Верующие выпросили себе облачение рыцаря церкви, повесили в походной часовне.
4
Минарет обрублен ядром, словно саблей. Саманные домишки развалились. Камышовые их остовы наводили тоску на Броджио скелетной своей обнаженностью. Немногие строения уцелели в каменном кольце крепости Казы-Кермен, взятой войсками Мазепы.
Четверо суток почти без передышки палили пушки гетмана столь метко, что янычарам редко удавалось отворять амбразуры и стрелять ответно. Дорогу штурмующим проделал взрыв искусно заложенной мины. От нее взлетел на воздух пороховой погреб и пошел лютовать по городку пожар.

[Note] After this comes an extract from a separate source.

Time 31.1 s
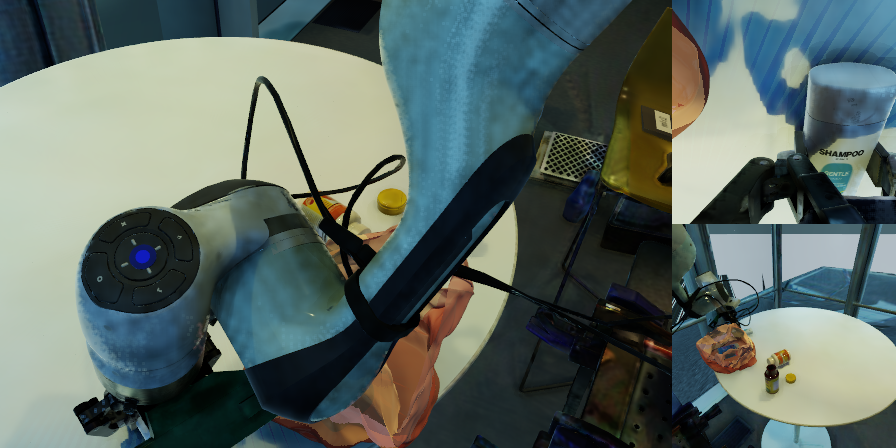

Другие две крепостцы, сторожившие на Днепре границу Крымского ханства, сдались без боя. Обращены в руины гнезда супостатов, испокон века терзавших набегами Южную Русь.
Похвальная царская грамота сполна воздает должное полководческому таланту Мазепы. Гетман весел, милостив. Однако владыка Малороссии не сразу допустил к себе приезжего иезуита. Велел кормить и поить, приставил для услуг стрельца. Верзила со старинным тяжеленным копьем чуть ли не безотлучно околачивается возле палатки.
Стало быть, пан гетман приглядывается к гостю. Что ж, и он не теряет времени, благо никто не запрещает бродить по городку, наблюдать.
Не секрет для Броджио: гетман принимал кое-кого с правого, польского, берега Днепра и, вероятно, не всегда сообщал об этих визитах в Москву.